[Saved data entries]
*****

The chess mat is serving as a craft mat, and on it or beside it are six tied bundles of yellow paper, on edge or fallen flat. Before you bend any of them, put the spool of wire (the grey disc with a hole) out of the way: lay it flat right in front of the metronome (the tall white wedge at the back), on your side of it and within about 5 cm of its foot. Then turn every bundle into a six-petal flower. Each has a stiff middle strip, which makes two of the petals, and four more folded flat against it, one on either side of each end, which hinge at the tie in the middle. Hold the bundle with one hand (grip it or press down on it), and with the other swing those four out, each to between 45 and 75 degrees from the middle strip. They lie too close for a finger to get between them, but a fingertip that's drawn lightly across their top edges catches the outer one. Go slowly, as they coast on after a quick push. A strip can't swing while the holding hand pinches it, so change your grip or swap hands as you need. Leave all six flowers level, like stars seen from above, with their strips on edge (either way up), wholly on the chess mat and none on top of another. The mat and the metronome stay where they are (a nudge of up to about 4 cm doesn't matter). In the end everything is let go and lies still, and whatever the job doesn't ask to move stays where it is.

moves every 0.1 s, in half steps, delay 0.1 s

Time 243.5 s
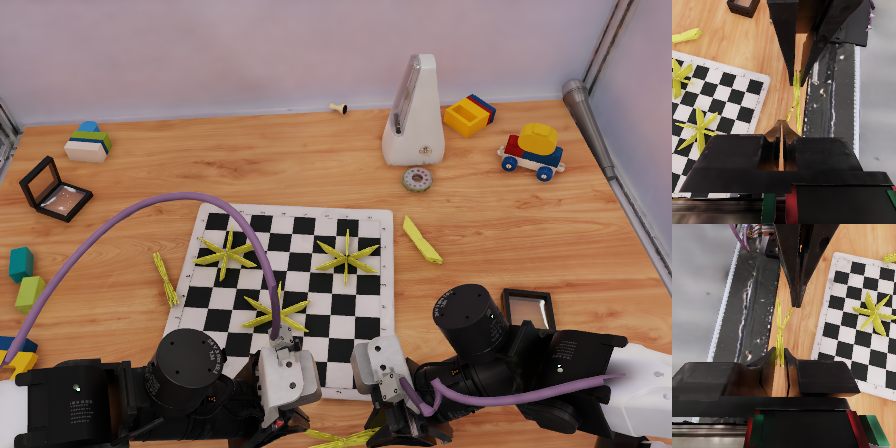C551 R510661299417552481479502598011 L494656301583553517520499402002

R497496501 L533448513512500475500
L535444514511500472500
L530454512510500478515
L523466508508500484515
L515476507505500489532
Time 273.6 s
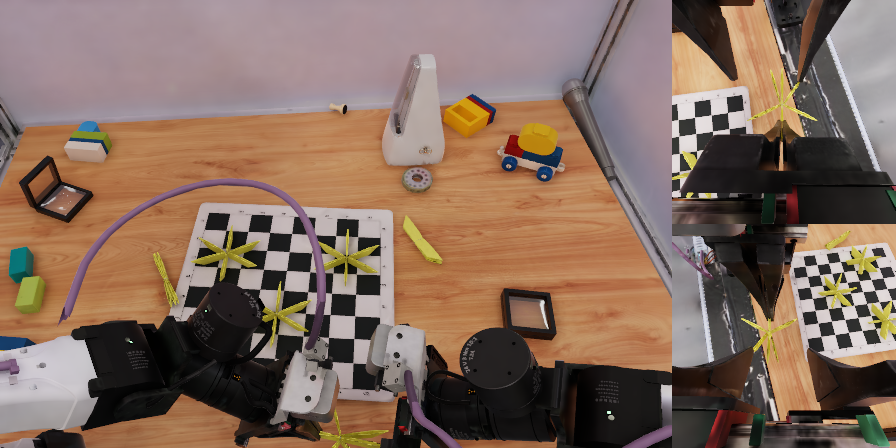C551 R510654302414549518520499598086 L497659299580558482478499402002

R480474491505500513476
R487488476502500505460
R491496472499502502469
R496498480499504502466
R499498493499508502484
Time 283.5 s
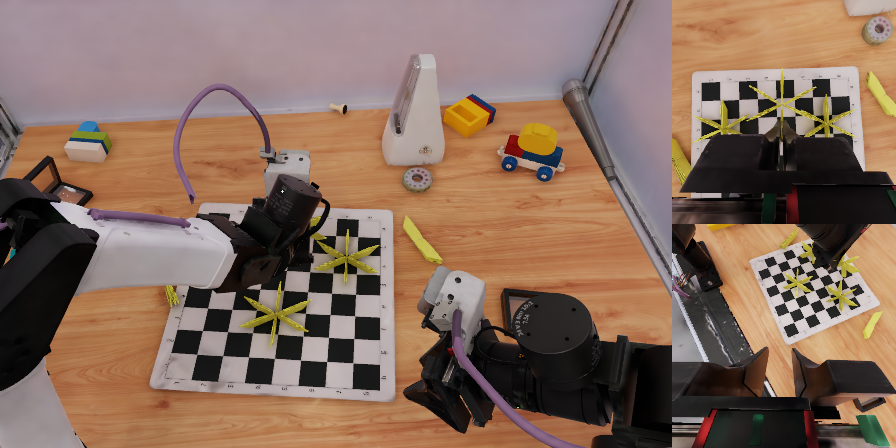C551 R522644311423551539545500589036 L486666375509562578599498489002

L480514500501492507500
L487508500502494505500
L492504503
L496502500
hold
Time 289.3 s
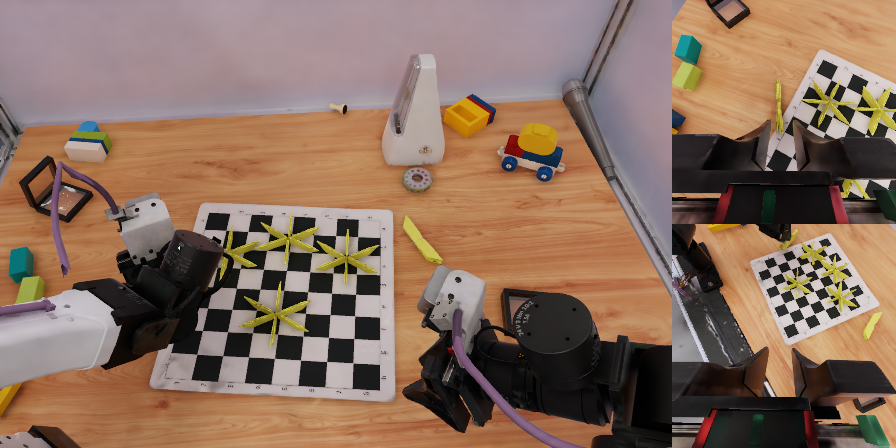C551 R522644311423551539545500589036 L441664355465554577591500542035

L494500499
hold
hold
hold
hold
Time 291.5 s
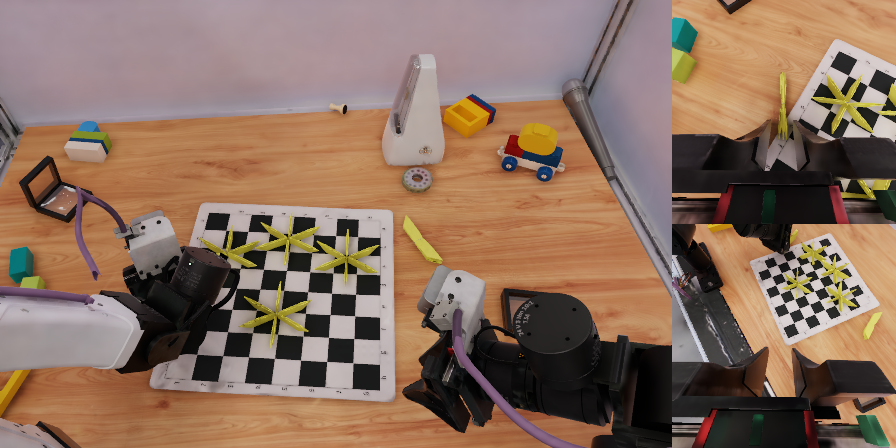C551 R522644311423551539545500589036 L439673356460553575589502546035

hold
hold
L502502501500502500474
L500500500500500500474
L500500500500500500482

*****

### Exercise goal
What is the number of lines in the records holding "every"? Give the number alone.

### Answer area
2